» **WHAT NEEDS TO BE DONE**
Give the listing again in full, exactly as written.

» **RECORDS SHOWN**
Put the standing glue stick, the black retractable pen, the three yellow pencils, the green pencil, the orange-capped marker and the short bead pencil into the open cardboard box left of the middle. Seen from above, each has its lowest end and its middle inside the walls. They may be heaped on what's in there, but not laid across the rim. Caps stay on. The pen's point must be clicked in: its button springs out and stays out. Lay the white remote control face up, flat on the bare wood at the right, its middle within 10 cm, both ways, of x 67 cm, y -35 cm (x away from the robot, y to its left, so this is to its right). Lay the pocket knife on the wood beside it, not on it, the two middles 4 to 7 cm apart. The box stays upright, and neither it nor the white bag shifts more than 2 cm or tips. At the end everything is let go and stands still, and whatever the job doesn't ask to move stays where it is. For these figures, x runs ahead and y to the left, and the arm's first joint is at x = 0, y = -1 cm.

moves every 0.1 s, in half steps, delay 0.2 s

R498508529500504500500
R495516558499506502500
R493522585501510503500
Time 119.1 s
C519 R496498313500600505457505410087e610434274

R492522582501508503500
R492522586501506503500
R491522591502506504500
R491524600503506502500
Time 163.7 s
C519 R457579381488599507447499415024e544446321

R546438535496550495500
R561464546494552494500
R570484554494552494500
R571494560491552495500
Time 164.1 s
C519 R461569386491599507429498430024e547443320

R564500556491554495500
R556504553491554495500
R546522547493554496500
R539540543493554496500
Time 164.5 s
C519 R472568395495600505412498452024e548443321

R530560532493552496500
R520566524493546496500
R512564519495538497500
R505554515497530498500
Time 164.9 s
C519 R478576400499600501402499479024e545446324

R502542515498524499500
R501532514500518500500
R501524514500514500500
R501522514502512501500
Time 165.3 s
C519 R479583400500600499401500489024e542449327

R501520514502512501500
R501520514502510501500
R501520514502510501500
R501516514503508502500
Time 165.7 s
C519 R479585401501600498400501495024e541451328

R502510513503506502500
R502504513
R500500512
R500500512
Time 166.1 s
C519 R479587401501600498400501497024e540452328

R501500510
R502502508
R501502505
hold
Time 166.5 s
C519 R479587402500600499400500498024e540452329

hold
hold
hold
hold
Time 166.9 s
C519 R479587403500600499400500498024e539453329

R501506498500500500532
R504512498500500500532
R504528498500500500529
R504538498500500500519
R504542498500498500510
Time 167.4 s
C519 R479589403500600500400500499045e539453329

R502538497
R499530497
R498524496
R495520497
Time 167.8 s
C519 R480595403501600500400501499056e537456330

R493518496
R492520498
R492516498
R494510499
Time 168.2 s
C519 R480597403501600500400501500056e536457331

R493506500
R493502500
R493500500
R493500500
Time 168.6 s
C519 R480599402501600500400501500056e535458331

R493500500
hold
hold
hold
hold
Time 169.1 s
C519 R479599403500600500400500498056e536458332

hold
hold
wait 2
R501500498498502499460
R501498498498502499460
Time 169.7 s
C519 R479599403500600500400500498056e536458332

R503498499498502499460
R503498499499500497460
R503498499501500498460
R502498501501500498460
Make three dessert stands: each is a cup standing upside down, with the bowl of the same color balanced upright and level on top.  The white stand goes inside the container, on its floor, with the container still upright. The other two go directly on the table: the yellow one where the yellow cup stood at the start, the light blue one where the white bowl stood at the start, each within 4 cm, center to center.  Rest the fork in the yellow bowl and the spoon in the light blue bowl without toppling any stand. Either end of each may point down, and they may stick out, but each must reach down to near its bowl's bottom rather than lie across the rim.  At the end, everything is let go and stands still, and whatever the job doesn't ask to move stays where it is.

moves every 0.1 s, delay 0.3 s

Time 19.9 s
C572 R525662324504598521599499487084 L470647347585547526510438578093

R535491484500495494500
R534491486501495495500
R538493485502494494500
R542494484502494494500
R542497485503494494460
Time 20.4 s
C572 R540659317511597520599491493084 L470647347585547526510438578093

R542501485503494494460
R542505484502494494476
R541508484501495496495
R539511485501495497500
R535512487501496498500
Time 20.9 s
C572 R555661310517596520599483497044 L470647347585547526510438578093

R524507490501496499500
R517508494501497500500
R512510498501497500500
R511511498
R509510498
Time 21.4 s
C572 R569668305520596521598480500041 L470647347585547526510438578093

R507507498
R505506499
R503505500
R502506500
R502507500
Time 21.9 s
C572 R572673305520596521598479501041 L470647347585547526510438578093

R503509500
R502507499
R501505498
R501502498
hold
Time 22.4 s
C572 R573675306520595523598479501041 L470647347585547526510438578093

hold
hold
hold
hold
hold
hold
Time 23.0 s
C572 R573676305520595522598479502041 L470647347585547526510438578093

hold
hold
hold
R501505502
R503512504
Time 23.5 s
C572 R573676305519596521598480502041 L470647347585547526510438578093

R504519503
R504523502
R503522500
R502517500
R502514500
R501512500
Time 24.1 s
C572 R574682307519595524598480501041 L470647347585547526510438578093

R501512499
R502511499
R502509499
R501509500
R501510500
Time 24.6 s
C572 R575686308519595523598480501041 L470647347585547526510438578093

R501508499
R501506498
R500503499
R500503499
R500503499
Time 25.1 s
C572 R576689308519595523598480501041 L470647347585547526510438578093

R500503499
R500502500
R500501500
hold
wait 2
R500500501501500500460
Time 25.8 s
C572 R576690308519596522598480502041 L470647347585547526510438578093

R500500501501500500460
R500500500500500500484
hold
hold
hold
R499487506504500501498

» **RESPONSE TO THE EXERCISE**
Put the standing glue stick, the black retractable pen, the three yellow pencils, the green pencil, the orange-capped marker and the short bead pencil into the open cardboard box left of the middle. Seen from above, each has its lowest end and its middle inside the walls. They may be heaped on what's in there, but not laid across the rim. Caps stay on. The pen's point must be clicked in: its button springs out and stays out. Lay the white remote control face up, flat on the bare wood at the right, its middle within 10 cm, both ways, of x 67 cm, y -35 cm (x away from the robot, y to its left, so this is to its right). Lay the pocket knife on the wood beside it, not on it, the two middles 4 to 7 cm apart. The box stays upright, and neither it nor the white bag shifts more than 2 cm or tips. At the end everything is let go and stands still, and whatever the job doesn't ask to move stays where it is. For these figures, x runs ahead and y to the left, and the arm's first joint is at x = 0, y = -1 cm.

moves every 0.1 s, in half steps, delay 0.2 s

R498508529500504500500
R495516558499506502500
R493522585501510503500
Time 119.1 s
C519 R496498313500600505457505410087e610434274

R492522582501508503500
R492522586501506503500
R491522591502506504500
R491524600503506502500
Time 163.7 s
C519 R457579381488599507447499415024e544446321

R546438535496550495500
R561464546494552494500
R570484554494552494500
R571494560491552495500
Time 164.1 s
C519 R461569386491599507429498430024e547443320

R564500556491554495500
R556504553491554495500
R546522547493554496500
R539540543493554496500
Time 164.5 s
C519 R472568395495600505412498452024e548443321

R530560532493552496500
R520566524493546496500
R512564519495538497500
R505554515497530498500
Time 164.9 s
C519 R478576400499600501402499479024e545446324

R502542515498524499500
R501532514500518500500
R501524514500514500500
R501522514502512501500
Time 165.3 s
C519 R479583400500600499401500489024e542449327

R501520514502512501500
R501520514502510501500
R501520514502510501500
R501516514503508502500
Time 165.7 s
C519 R479585401501600498400501495024e541451328

R502510513503506502500
R502504513
R500500512
R500500512
Time 166.1 s
C519 R479587401501600498400501497024e540452328

R501500510
R502502508
R501502505
hold
Time 166.5 s
C519 R479587402500600499400500498024e540452329

hold
hold
hold
hold
Time 166.9 s
C519 R479587403500600499400500498024e539453329

R501506498500500500532
R504512498500500500532
R504528498500500500529
R504538498500500500519
R504542498500498500510
Time 167.4 s
C519 R479589403500600500400500499045e539453329

R502538497
R499530497
R498524496
R495520497
Time 167.8 s
C519 R480595403501600500400501499056e537456330

R493518496
R492520498
R492516498
R494510499
Time 168.2 s
C519 R480597403501600500400501500056e536457331

R493506500
R493502500
R493500500
R493500500
Time 168.6 s
C519 R480599402501600500400501500056e535458331

R493500500
hold
hold
hold
hold
Time 169.1 s
C519 R479599403500600500400500498056e536458332

hold
hold
wait 2
R501500498498502499460
R501498498498502499460
Time 169.7 s
C519 R479599403500600500400500498056e536458332

R503498499498502499460
R503498499499500497460
R503498499501500498460
R502498501501500498460
Make three dessert stands: each is a cup standing upside down, with the bowl of the same color balanced upright and level on top.  The white stand goes inside the container, on its floor, with the container still upright. The other two go directly on the table: the yellow one where the yellow cup stood at the start, the light blue one where the white bowl stood at the start, each within 4 cm, center to center.  Rest the fork in the yellow bowl and the spoon in the light blue bowl without toppling any stand. Either end of each may point down, and they may stick out, but each must reach down to near its bowl's bottom rather than lie across the rim.  At the end, everything is let go and stands still, and whatever the job doesn't ask to move stays where it is.

moves every 0.1 s, delay 0.3 s

Time 19.9 s
C572 R525662324504598521599499487084 L470647347585547526510438578093

R535491484500495494500
R534491486501495495500
R538493485502494494500
R542494484502494494500
R542497485503494494460
Time 20.4 s
C572 R540659317511597520599491493084 L470647347585547526510438578093

R542501485503494494460
R542505484502494494476
R541508484501495496495
R539511485501495497500
R535512487501496498500
Time 20.9 s
C572 R555661310517596520599483497044 L470647347585547526510438578093

R524507490501496499500
R517508494501497500500
R512510498501497500500
R511511498
R509510498
Time 21.4 s
C572 R569668305520596521598480500041 L470647347585547526510438578093

R507507498
R505506499
R503505500
R502506500
R502507500
Time 21.9 s
C572 R572673305520596521598479501041 L470647347585547526510438578093

R503509500
R502507499
R501505498
R501502498
hold
Time 22.4 s
C572 R573675306520595523598479501041 L470647347585547526510438578093

hold
hold
hold
hold
hold
hold
Time 23.0 s
C572 R573676305520595522598479502041 L470647347585547526510438578093

hold
hold
hold
R501505502
R503512504
Time 23.5 s
C572 R573676305519596521598480502041 L470647347585547526510438578093

R504519503
R504523502
R503522500
R502517500
R502514500
R501512500
Time 24.1 s
C572 R574682307519595524598480501041 L470647347585547526510438578093

R501512499
R502511499
R502509499
R501509500
R501510500
Time 24.6 s
C572 R575686308519595523598480501041 L470647347585547526510438578093

R501508499
R501506498
R500503499
R500503499
R500503499
Time 25.1 s
C572 R576689308519595523598480501041 L470647347585547526510438578093

R500503499
R500502500
R500501500
hold
wait 2
R500500501501500500460
Time 25.8 s
C572 R576690308519596522598480502041 L470647347585547526510438578093

R500500501501500500460
R500500500500500500484
hold
hold
hold
R499487506504500501498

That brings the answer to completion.